Elevations in endothelin-1 (ET-1) and inflammatory cytokines may impair myocardial reperfusion through the induction of microvascular constriction or obstruction; however, the generation of these factors close to the site of lesion rupture is unknown.
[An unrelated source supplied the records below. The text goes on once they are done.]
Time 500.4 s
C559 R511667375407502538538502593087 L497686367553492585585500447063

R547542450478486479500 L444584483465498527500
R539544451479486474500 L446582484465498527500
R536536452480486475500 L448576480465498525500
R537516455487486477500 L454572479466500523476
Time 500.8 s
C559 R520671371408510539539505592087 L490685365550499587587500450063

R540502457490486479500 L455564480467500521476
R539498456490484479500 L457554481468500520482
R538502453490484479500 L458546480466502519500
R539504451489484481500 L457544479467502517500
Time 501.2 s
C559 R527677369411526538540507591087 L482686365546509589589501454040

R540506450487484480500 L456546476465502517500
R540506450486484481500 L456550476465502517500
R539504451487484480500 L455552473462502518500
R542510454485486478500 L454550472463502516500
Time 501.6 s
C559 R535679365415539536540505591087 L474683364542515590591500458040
Coronary sinus (CS) and aortic blood was sampled during angioplasty for acute myocardial infarction (AMI) or stable angina to assess the local release of ET-1, interleukin-1β, interleukin-6, tumor necrosis factor-⍺ and C-reactive protein following atherosclerotic plaque rupture. Transthoracic echocardiography documented left ventricular function in AMI. ET-1 levels were higher in CS than in aortic blood in AMI (3.0 ± 0.3 pmol/L vs 2.6 ± 0.3 pmol/L, P = .04), but not in stable angina (1.7 ± 0.2 pmol/L vs 1.5 ± 0.3 pmol/L, P = NS). CS ET-1 levels were also higher in AMI than in stable angina (3.0 ± 0.3 pmol/L vs 1.7 ± 0.2 pmol/L, P = .002), and correlated with left ventricular dysfunction (R² = 0.51, P = .02). In contrast, C-reactive protein levels were higher in CS than in aortic blood only in stable angina (2.3 ± 0.4 mg/L vs 1.8 ± 0.3 mg/L, P = .01). Similarly, CS tumor necrosis factor-⍺ was higher in stable angina than in AMI (6.0 ± 1.4 pg/mL vs 2.5 ± 0.9 pg/mL, P = .02).

Local myocardial release of ET-1 is highest in AMI, where it relates to the extent of myocardial dysfunction. Although local inflammation is a component of stable coronary artery disease, it does not appear acutely enhanced in AMI.